I Believe My First Must-Play Title of 2026.
Having experienced more than 200 new releases this year, It's time to closing the book on 2025. My year-end list is out in the world, and I am at peace with the ultimate rankings, even knowing a host of stellar titles likely fell under the radar. Now, there's plan is to other than unwind, unplug a little, and maybe enjoy a refreshing hike in the— well, shoot, discovered one more amazing experience. And just like that, goodbye to my peaceful respite!
A Surprising Front-Runner Appears
During my laid-back sessions, usually reserved for a few oddball curiosities, I've discovered potentially my initial top game of 2026. Sol Cesto is a distinctive procedural dungeon crawler for Windows PC that breaks down a traditional labyrinth explorer into a probability-fueled game of major consequence peril and prize. View this an early adopter's heads-up: If you take pride discovering a game before it's cool, sample Sol Cesto so you can burn a spot in your indie credit card.
A Calculated Roguelike Twist
Sol Cesto is a tactical roguelike that's different from everything I've previously experienced. The concept is that you must venture into a dungeon, progressing deeper and deeper in search of the sun, which has disappeared from the fantasy world. In practice, this creates some recognizable genre framework. Select a character possessing unique stats and abilities, clear floor after floor of enemies, acquire some passive buffs (in the form of teeth), and defeat a few stage-ending champions.

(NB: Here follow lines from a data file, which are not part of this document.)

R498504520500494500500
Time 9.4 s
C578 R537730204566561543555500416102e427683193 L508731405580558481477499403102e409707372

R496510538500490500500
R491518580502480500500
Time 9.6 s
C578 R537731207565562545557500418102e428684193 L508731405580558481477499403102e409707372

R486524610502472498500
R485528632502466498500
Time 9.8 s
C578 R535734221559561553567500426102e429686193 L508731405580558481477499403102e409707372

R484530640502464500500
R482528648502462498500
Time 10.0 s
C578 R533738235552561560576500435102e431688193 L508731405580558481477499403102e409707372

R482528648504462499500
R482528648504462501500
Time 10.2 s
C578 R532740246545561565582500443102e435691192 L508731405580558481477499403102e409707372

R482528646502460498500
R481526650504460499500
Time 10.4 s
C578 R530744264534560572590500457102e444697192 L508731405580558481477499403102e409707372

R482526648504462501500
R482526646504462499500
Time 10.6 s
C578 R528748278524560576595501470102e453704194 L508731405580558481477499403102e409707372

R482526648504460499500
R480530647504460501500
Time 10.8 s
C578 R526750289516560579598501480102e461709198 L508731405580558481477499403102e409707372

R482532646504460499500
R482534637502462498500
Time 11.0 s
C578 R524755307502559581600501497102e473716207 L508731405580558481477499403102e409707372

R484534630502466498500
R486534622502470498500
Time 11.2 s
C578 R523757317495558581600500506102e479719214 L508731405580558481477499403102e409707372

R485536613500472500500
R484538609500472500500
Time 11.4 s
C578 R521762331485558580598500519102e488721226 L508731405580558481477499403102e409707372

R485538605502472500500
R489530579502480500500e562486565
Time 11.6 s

Simple enough!
The Novel Gameplay Loop
How you truly navigate a chamber, however. Whenever you enter a new floor, you see a sixteen-square board of boxes. All spaces features a monster, a reward cache, a trap, or a health-restoring fruit. To make a move, you just select on one of the four rows, but which square you select is up to chance.
You could encounter a row with a pair of enemies, a strawberry, and a reward box in it. You start with a quarter likelihood of selecting a specific tile in a row.
Subsequently, your probabilities change. So do you take the risk, or do you click on a safer line first and aim for more cautious selections early? This is the push-your-luck gameplay at play in Sol Cesto, and it's captivating after you develop an understanding of it.
Influencing Chance
The roguelike twist is that your odds can be manipulated during an attempt by gathering teeth that alter which objects you're more attracted to. To illustrate, you may obtain a perk that will reduce the probability of encountering a trap, but will concurrently lower the odds of finding a reward too.
- Crafting a loadout is about tweaking the numbers optimally to have a better shot at landing where you want.
- In one run, I focused my power boosts toward brute force and chose every teeth I could that would boost my chances of attracting me toward monsters of that variety.
- In another run, I constructed my hero around reward boxes and combined that with a perk that would reduce the power of surrounding monsters every time I opened a chest.
The customization choices are somewhat constrained, but there's enough to engage with to enable you to influence the odds according to your strategy.
A Persistent Tension
Unsurprisingly, it's still a game of chance. You constantly face the chance that you have an 80% chance to hit the desired tile but wind up hitting a foe that would deplete your last bit of health. Every move is a gamble, so you feel ongoing pressure as you clear a floor out and choose whether to continue selecting or to advance to the next floor instead of pushing your luck.
Consumables including destructive ordnance help cut down the chance, just like some character abilities. A particular character's special power, activated once selecting four tiles, allows players to select a column rather than a horizontal line on a turn. If you play this strategically, you can save that move for the right moment to sidestep a dangerous choice. It's a surprising amount of nuance in the basic action of clicking.
Future Development
Sol Cesto is currently in early access, and it has at least one more update to go before the complete edition is released. An additional hero and a fresh guardian are expected to drop by the end of January. The 1.0 release may not be far behind, but the studio haven't committed to a final date yet.
A Final Thought
Whenever its 1.0 launch occurs, you should consider put Sol Cesto in your sights. I have been thoroughly captivated with it, discovering its small details and storing my run rewards in each run to reveal a continuous trickle of meta progression rewards, featuring new characters and items purchasable while playing. I still haven't reached the bottom, and I get the feeling I'll still be working on that task when the full version launches. Count me in for the complete journey.